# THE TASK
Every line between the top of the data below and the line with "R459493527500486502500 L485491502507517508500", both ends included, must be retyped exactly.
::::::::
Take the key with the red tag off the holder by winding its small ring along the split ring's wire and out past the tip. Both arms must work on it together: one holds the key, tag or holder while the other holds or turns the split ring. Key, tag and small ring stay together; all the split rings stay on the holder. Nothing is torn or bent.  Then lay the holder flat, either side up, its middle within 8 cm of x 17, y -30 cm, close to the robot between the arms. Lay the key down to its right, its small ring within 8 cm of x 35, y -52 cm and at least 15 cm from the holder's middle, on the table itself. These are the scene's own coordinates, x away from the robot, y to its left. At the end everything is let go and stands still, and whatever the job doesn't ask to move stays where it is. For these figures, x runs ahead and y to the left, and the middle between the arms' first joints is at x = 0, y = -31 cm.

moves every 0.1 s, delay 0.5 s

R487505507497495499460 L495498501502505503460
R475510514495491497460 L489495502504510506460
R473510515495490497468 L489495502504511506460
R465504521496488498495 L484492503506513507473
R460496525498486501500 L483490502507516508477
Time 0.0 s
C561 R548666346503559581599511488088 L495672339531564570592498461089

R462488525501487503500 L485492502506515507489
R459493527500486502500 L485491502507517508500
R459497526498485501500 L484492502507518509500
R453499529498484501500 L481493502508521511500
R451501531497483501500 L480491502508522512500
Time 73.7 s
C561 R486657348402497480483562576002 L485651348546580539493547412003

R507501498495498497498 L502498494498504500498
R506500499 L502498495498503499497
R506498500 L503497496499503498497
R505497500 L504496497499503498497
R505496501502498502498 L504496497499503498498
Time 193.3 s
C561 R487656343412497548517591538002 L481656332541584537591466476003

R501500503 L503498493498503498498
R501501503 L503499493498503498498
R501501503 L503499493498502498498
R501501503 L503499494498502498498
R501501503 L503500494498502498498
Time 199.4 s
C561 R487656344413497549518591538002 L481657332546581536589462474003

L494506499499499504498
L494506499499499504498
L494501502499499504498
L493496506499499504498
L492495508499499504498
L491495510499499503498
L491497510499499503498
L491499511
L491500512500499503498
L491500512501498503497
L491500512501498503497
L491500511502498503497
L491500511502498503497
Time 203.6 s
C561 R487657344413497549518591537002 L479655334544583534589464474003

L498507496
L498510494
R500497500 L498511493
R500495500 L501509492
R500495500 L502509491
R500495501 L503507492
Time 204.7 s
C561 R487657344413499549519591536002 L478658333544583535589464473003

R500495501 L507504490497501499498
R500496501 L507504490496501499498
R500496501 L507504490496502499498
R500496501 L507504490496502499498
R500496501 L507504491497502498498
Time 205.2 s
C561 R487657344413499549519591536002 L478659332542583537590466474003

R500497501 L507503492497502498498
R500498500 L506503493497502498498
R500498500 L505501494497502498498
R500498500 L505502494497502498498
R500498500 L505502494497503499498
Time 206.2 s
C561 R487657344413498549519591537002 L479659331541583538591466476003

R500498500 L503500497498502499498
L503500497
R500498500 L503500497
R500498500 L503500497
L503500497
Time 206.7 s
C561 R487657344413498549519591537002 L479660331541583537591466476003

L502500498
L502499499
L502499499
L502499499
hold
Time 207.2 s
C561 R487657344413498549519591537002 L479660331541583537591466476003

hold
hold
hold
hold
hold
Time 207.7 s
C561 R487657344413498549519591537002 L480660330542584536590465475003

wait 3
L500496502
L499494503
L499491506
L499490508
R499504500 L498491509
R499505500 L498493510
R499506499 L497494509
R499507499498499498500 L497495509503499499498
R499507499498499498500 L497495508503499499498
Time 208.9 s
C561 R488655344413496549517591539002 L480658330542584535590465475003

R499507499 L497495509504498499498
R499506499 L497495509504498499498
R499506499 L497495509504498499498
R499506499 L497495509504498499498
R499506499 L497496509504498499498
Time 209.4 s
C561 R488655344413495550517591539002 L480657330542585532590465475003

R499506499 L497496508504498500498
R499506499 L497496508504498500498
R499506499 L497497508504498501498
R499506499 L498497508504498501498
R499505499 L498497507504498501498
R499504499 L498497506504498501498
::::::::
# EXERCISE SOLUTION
Take the key with the red tag off the holder by winding its small ring along the split ring's wire and out past the tip. Both arms must work on it together: one holds the key, tag or holder while the other holds or turns the split ring. Key, tag and small ring stay together; all the split rings stay on the holder. Nothing is torn or bent.  Then lay the holder flat, either side up, its middle within 8 cm of x 17, y -30 cm, close to the robot between the arms. Lay the key down to its right, its small ring within 8 cm of x 35, y -52 cm and at least 15 cm from the holder's middle, on the table itself. These are the scene's own coordinates, x away from the robot, y to its left. At the end everything is let go and stands still, and whatever the job doesn't ask to move stays where it is. For these figures, x runs ahead and y to the left, and the middle between the arms' first joints is at x = 0, y = -31 cm.

moves every 0.1 s, delay 0.5 s

R487505507497495499460 L495498501502505503460
R475510514495491497460 L489495502504510506460
R473510515495490497468 L489495502504511506460
R465504521496488498495 L484492503506513507473
R460496525498486501500 L483490502507516508477
Time 0.0 s
C561 R548666346503559581599511488088 L495672339531564570592498461089

R462488525501487503500 L485492502506515507489
R459493527500486502500 L485491502507517508500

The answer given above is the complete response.